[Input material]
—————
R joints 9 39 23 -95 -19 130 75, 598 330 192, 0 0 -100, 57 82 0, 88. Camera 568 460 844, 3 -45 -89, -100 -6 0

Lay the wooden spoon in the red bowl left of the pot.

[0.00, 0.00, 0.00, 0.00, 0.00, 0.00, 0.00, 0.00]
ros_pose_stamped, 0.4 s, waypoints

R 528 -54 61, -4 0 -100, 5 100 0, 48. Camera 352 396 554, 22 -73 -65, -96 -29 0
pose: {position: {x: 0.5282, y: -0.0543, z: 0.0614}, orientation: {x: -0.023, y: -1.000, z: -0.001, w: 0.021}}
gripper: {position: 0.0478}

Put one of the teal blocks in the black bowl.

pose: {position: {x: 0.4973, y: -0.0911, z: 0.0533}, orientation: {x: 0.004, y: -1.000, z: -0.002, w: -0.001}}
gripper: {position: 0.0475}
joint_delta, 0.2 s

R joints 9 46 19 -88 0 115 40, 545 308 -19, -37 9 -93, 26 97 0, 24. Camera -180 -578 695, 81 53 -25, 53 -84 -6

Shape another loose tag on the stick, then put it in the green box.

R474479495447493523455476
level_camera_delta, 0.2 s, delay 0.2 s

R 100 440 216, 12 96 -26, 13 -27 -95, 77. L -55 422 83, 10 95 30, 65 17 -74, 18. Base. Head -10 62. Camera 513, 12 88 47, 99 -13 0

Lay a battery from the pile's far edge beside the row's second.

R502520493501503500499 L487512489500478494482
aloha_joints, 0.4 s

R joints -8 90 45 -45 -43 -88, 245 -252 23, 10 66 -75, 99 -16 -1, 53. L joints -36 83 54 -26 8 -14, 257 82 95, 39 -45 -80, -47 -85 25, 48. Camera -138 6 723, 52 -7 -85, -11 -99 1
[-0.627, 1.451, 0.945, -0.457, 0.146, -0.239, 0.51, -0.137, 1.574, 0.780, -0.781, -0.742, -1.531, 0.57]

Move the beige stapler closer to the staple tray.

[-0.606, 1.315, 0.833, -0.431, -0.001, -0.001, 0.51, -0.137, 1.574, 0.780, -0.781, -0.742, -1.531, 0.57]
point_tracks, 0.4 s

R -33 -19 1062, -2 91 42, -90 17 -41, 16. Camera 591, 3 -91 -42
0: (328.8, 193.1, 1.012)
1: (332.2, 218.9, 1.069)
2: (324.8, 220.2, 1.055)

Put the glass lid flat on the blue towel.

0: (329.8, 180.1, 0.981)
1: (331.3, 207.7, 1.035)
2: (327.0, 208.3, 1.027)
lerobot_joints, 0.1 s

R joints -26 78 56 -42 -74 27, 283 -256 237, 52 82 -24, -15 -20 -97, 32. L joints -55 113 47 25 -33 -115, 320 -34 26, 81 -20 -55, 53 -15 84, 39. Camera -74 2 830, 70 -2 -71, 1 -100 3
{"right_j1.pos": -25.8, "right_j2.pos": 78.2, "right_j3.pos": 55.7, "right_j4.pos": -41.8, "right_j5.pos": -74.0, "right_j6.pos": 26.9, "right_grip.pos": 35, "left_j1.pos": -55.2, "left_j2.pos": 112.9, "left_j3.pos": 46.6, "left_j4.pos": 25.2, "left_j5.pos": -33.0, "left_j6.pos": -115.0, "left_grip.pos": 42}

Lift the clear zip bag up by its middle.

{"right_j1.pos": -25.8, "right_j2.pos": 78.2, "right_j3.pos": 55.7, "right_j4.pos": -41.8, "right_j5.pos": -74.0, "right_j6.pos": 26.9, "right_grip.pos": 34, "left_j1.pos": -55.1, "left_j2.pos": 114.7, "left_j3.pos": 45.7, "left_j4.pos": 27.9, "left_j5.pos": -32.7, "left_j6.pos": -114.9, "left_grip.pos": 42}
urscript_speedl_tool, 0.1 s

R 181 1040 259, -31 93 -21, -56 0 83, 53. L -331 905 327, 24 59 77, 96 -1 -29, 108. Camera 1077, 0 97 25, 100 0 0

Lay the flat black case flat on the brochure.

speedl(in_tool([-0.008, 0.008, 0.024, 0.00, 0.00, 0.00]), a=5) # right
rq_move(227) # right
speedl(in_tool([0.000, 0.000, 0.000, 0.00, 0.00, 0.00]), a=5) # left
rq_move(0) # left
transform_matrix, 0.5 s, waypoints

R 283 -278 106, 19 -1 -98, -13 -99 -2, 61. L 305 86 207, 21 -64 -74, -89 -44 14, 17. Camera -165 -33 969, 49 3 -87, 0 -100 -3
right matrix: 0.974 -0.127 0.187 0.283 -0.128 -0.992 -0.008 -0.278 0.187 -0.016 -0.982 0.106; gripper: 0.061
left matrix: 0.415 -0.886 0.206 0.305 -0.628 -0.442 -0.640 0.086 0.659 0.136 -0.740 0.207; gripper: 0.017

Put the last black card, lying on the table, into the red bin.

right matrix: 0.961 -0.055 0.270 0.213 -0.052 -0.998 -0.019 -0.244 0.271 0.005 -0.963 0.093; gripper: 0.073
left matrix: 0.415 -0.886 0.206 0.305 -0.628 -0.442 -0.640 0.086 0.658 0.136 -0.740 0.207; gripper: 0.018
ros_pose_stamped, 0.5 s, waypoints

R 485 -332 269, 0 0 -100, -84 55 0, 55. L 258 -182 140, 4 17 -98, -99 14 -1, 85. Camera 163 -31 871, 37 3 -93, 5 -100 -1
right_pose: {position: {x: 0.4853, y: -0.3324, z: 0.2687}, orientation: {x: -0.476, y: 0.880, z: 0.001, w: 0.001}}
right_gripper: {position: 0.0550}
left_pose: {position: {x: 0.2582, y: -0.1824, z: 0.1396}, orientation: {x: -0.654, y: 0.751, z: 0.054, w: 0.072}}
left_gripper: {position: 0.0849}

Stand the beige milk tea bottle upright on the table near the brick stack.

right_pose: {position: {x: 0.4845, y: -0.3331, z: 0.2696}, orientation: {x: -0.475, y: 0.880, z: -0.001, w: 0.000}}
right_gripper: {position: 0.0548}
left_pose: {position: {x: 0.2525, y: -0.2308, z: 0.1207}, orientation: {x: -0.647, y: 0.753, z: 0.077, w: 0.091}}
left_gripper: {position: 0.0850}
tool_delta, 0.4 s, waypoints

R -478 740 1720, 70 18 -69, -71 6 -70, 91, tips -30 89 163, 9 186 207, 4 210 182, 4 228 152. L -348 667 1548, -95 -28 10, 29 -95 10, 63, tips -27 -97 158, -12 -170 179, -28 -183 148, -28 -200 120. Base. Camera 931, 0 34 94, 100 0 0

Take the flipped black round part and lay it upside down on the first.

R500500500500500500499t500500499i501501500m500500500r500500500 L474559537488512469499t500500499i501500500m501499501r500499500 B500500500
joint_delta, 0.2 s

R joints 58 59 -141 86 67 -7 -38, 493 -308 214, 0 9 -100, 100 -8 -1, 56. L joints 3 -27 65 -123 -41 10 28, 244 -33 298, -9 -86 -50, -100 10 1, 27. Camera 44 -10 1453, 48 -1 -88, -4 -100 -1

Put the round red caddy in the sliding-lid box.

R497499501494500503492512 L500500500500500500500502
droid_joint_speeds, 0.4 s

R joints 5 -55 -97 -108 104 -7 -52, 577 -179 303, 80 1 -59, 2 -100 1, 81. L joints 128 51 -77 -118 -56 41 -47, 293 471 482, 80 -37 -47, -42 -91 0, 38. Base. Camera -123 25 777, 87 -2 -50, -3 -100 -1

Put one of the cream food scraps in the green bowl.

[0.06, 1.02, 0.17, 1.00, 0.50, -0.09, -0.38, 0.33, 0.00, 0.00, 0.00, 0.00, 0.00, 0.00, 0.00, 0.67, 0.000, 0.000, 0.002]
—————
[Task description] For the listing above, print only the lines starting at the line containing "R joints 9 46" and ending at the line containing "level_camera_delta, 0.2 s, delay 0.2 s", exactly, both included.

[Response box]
R joints 9 46 19 -88 0 115 40, 545 308 -19, -37 9 -93, 26 97 0, 24. Camera -180 -578 695, 81 53 -25, 53 -84 -6

Shape another loose tag on the stick, then put it in the green box.

R474479495447493523455476
level_camera_delta, 0.2 s, delay 0.2 s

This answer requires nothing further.